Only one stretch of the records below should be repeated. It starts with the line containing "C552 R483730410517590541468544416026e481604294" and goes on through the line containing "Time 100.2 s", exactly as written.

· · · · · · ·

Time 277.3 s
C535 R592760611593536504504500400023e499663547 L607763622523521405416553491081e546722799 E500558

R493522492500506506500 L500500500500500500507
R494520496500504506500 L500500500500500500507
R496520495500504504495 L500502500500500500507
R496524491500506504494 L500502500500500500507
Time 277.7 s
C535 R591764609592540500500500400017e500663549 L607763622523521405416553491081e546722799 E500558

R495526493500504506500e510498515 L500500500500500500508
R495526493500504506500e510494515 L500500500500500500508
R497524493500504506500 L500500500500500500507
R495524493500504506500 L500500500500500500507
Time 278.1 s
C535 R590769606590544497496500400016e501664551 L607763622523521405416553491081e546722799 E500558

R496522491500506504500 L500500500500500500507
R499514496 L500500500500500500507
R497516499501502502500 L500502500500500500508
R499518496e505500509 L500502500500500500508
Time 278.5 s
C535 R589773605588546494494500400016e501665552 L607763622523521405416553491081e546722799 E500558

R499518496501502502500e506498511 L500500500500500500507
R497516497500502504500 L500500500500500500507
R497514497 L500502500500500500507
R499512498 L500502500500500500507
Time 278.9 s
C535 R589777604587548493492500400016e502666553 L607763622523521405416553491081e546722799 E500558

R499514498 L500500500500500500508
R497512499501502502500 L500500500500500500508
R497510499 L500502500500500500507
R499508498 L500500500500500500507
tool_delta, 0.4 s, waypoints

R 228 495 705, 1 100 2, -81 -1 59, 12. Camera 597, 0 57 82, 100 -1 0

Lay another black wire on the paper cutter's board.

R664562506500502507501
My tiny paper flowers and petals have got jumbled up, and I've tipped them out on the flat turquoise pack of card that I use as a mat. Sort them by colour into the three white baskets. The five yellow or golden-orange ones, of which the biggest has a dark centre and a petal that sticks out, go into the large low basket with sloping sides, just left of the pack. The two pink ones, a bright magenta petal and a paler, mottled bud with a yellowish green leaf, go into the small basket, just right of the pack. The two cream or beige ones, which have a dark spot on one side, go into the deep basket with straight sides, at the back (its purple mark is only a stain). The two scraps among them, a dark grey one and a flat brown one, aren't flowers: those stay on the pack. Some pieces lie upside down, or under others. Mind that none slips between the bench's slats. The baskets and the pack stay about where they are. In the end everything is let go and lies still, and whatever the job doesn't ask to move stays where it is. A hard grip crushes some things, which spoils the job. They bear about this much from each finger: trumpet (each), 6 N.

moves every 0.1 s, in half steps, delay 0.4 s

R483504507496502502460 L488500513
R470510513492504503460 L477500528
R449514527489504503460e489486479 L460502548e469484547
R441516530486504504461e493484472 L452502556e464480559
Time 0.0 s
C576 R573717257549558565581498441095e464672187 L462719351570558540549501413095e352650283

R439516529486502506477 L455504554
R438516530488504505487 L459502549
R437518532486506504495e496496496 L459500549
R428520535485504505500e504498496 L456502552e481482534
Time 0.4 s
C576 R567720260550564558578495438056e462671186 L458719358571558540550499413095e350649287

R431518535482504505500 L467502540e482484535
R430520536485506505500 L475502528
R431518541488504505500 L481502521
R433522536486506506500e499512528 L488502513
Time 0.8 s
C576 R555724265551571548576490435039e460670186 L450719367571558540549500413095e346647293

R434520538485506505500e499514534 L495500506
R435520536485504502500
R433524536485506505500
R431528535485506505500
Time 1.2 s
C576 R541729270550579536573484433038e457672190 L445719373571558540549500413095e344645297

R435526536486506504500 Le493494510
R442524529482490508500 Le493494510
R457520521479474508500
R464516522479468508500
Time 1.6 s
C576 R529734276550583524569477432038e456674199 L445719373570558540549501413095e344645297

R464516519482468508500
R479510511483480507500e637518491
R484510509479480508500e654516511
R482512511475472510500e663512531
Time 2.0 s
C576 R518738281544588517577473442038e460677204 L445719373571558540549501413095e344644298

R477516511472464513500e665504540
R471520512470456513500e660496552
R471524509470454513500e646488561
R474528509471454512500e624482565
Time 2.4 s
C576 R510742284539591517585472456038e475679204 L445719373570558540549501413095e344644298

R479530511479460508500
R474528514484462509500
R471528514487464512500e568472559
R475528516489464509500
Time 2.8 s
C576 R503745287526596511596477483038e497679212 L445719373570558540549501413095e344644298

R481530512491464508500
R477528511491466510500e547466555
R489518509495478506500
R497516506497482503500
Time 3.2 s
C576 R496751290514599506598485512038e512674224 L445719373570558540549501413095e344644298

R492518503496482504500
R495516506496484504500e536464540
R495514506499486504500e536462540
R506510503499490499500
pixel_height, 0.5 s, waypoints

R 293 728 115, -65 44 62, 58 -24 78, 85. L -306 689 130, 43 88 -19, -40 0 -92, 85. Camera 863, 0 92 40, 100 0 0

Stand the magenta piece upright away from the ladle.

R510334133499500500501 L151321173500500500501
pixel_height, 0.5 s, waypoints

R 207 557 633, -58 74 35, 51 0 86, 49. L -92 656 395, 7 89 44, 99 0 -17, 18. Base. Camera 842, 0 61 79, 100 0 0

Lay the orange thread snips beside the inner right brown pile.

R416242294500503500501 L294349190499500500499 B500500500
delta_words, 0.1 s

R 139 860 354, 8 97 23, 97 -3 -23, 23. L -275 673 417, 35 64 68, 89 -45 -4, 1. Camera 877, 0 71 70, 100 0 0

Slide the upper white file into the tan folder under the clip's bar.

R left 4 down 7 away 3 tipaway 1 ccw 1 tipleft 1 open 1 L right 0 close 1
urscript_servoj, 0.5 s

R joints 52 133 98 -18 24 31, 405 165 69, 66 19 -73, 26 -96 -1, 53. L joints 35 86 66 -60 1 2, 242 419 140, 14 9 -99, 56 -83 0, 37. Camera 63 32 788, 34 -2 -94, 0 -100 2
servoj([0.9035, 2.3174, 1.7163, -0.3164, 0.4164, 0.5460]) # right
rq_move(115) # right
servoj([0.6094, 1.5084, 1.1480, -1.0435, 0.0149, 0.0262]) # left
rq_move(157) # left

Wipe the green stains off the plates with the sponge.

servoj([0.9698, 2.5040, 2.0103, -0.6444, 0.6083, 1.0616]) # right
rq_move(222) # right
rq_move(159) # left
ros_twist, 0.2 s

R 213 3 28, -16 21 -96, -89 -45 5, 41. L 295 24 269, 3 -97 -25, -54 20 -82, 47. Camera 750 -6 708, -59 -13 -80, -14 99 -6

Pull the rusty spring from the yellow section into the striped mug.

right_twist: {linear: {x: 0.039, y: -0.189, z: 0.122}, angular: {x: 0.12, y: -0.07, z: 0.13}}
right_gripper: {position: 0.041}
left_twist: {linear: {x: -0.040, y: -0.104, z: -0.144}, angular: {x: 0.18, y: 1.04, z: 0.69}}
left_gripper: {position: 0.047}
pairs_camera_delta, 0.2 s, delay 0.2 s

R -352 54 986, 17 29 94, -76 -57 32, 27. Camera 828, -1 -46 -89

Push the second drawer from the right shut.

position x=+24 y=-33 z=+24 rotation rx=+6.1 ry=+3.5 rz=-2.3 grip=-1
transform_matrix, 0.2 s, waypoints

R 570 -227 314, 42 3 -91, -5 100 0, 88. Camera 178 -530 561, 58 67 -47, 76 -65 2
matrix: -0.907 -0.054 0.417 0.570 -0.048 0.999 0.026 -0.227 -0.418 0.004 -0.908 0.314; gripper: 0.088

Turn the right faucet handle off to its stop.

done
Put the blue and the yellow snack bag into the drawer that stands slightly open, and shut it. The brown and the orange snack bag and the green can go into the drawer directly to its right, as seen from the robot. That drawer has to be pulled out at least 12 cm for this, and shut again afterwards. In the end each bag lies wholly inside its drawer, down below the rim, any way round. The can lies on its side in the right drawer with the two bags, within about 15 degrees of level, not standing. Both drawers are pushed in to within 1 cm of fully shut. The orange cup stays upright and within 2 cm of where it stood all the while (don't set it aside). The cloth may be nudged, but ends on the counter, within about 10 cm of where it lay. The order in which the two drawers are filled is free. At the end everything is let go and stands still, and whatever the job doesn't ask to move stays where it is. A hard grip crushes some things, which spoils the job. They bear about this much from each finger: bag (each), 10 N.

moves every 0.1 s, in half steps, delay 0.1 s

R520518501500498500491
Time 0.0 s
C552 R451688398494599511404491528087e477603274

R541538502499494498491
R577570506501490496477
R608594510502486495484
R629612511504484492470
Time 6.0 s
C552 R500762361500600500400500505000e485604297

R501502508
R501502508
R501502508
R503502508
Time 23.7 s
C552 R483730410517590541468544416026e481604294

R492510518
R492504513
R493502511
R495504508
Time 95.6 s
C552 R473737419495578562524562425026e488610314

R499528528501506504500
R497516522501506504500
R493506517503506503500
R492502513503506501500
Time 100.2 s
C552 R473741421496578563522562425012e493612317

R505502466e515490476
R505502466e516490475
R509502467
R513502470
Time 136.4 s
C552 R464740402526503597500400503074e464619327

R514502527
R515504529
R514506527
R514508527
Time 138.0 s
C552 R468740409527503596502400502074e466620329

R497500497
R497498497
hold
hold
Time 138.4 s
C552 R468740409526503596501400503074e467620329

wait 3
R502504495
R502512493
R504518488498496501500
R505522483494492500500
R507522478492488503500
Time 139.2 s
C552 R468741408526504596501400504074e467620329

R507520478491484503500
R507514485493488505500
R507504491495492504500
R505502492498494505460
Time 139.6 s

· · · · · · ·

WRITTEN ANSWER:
C552 R483730410517590541468544416026e481604294

R492510518
R492504513
R493502511
R495504508
Time 95.6 s
C552 R473737419495578562524562425026e488610314

R499528528501506504500
R497516522501506504500
R493506517503506503500
R492502513503506501500
Time 100.2 s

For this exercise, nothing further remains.